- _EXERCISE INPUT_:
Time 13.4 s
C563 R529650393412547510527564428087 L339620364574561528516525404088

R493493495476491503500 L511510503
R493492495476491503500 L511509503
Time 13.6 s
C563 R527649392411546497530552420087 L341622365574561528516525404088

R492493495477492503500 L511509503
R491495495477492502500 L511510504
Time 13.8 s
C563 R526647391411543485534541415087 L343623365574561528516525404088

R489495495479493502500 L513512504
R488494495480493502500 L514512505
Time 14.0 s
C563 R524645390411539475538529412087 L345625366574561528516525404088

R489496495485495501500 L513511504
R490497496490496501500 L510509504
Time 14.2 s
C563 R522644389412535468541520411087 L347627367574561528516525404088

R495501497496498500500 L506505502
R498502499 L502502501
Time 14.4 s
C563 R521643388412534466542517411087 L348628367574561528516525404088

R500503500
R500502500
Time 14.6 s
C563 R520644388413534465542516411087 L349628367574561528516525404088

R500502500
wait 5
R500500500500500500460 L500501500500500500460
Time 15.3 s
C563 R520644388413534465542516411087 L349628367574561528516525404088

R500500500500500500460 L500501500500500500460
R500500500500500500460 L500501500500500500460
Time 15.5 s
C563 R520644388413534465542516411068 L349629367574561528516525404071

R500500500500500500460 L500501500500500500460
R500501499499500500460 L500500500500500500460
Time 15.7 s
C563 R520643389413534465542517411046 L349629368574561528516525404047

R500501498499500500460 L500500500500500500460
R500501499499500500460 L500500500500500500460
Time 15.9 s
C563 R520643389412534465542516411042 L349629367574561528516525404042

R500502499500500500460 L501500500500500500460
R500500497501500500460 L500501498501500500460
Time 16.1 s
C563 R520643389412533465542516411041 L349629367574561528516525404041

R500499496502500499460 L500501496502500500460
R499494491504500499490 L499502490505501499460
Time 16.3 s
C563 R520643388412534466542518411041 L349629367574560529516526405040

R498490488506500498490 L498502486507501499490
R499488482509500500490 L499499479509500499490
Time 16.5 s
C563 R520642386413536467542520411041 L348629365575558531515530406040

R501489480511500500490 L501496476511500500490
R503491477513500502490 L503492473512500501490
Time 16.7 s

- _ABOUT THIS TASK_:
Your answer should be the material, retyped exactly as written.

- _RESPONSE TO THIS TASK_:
Time 13.4 s
C563 R529650393412547510527564428087 L339620364574561528516525404088

R493493495476491503500 L511510503
R493492495476491503500 L511509503
Time 13.6 s
C563 R527649392411546497530552420087 L341622365574561528516525404088

R492493495477492503500 L511509503
R491495495477492502500 L511510504
Time 13.8 s
C563 R526647391411543485534541415087 L343623365574561528516525404088

R489495495479493502500 L513512504
R488494495480493502500 L514512505
Time 14.0 s
C563 R524645390411539475538529412087 L345625366574561528516525404088

R489496495485495501500 L513511504
R490497496490496501500 L510509504
Time 14.2 s
C563 R522644389412535468541520411087 L347627367574561528516525404088

R495501497496498500500 L506505502
R498502499 L502502501
Time 14.4 s
C563 R521643388412534466542517411087 L348628367574561528516525404088

R500503500
R500502500
Time 14.6 s
C563 R520644388413534465542516411087 L349628367574561528516525404088

R500502500
wait 5
R500500500500500500460 L500501500500500500460
Time 15.3 s
C563 R520644388413534465542516411087 L349628367574561528516525404088

R500500500500500500460 L500501500500500500460
R500500500500500500460 L500501500500500500460
Time 15.5 s
C563 R520644388413534465542516411068 L349629367574561528516525404071

R500500500500500500460 L500501500500500500460
R500501499499500500460 L500500500500500500460
Time 15.7 s
C563 R520643389413534465542517411046 L349629368574561528516525404047

R500501498499500500460 L500500500500500500460
R500501499499500500460 L500500500500500500460
Time 15.9 s
C563 R520643389412534465542516411042 L349629367574561528516525404042

R500502499500500500460 L501500500500500500460
R500500497501500500460 L500501498501500500460
Time 16.1 s
C563 R520643389412533465542516411041 L349629367574561528516525404041

R500499496502500499460 L500501496502500500460
R499494491504500499490 L499502490505501499460
Time 16.3 s
C563 R520643388412534466542518411041 L349629367574560529516526405040

R498490488506500498490 L498502486507501499490
R499488482509500500490 L499499479509500499490
Time 16.5 s
C563 R520642386413536467542520411041 L348629365575558531515530406040

R501489480511500500490 L501496476511500500490
R503491477513500502490 L503492473512500501490
Time 16.7 s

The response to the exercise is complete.